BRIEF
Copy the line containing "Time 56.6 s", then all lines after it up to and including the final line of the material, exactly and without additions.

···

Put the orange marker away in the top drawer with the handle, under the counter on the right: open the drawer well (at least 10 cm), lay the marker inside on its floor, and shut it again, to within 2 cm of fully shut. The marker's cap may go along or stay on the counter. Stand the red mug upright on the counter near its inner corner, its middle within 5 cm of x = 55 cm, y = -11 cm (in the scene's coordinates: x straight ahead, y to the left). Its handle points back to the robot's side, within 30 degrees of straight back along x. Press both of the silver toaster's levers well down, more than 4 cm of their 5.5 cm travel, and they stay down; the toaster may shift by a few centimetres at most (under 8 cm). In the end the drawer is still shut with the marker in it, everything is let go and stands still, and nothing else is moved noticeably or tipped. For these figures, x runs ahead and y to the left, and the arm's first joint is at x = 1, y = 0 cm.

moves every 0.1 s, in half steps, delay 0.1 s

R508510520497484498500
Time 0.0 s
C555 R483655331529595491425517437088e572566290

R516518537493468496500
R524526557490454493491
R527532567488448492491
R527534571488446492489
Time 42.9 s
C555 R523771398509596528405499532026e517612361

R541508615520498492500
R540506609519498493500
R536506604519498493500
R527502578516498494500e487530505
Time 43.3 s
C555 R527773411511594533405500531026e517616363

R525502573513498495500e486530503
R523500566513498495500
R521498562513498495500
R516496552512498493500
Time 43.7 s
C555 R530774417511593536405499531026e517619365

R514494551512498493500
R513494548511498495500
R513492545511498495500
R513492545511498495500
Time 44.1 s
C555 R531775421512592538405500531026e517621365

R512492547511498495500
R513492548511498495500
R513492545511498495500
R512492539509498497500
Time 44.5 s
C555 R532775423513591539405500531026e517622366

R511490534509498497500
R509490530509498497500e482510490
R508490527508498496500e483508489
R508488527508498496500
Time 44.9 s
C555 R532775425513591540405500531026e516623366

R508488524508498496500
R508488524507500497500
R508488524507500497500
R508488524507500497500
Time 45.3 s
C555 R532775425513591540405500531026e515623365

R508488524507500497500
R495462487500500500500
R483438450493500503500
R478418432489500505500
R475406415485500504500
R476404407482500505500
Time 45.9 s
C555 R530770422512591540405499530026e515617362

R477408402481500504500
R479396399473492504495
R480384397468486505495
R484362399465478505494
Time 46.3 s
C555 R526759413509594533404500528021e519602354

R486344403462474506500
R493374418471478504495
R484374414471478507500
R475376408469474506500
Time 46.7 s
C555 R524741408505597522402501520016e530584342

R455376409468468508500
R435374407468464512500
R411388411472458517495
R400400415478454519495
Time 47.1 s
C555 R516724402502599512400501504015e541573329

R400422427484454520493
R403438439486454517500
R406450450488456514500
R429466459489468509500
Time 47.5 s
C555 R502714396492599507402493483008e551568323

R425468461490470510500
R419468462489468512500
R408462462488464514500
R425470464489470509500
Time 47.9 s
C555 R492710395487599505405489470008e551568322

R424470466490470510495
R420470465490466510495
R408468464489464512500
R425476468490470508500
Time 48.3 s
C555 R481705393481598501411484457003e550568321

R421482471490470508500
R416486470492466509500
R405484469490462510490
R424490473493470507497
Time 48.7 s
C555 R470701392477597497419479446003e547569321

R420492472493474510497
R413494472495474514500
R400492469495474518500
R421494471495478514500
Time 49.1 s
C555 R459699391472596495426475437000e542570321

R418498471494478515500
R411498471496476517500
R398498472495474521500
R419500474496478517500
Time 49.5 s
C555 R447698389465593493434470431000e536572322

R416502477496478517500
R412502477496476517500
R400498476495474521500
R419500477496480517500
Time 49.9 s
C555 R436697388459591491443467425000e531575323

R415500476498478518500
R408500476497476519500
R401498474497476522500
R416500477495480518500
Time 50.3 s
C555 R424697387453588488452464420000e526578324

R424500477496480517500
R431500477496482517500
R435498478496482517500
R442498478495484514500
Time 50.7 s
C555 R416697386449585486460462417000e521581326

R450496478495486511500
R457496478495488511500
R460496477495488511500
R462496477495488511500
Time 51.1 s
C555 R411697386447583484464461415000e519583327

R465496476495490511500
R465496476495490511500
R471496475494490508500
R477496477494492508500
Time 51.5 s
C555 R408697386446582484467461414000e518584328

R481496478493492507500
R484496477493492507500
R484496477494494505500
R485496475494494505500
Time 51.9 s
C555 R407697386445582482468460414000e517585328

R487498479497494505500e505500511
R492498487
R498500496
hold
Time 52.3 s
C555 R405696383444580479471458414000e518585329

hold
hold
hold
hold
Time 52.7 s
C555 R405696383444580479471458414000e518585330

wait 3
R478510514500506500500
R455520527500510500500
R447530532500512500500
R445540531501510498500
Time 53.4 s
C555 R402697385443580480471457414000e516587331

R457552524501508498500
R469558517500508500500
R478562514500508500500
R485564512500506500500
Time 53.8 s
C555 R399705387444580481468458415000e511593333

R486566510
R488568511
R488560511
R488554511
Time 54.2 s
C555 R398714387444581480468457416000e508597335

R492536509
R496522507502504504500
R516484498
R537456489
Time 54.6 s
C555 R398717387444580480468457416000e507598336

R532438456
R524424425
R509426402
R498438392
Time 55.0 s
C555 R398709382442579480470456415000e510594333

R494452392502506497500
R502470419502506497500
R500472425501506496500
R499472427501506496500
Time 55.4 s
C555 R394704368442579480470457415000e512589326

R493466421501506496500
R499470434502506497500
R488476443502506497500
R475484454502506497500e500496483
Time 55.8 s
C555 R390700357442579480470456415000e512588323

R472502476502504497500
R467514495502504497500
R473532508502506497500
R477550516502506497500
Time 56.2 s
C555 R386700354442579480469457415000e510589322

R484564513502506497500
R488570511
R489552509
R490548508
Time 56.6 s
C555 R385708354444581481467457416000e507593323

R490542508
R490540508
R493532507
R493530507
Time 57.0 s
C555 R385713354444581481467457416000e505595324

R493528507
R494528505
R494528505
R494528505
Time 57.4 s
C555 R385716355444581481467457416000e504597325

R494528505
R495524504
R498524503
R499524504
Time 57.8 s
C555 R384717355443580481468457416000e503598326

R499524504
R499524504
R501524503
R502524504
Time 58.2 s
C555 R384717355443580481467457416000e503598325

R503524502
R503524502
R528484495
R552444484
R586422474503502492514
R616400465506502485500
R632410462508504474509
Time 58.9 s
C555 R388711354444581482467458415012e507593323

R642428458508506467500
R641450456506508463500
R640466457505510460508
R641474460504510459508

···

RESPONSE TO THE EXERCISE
Time 56.6 s
C555 R385708354444581481467457416000e507593323

R490542508
R490540508
R493532507
R493530507
Time 57.0 s
C555 R385713354444581481467457416000e505595324

R493528507
R494528505
R494528505
R494528505
Time 57.4 s
C555 R385716355444581481467457416000e504597325

R494528505
R495524504
R498524503
R499524504
Time 57.8 s
C555 R384717355443580481468457416000e503598326

R499524504
R499524504
R501524503
R502524504
Time 58.2 s
C555 R384717355443580481467457416000e503598325

R503524502
R503524502
R528484495
R552444484
R586422474503502492514
R616400465506502485500
R632410462508504474509
Time 58.9 s
C555 R388711354444581482467458415012e507593323

R642428458508506467500
R641450456506508463500
R640466457505510460508
R641474460504510459508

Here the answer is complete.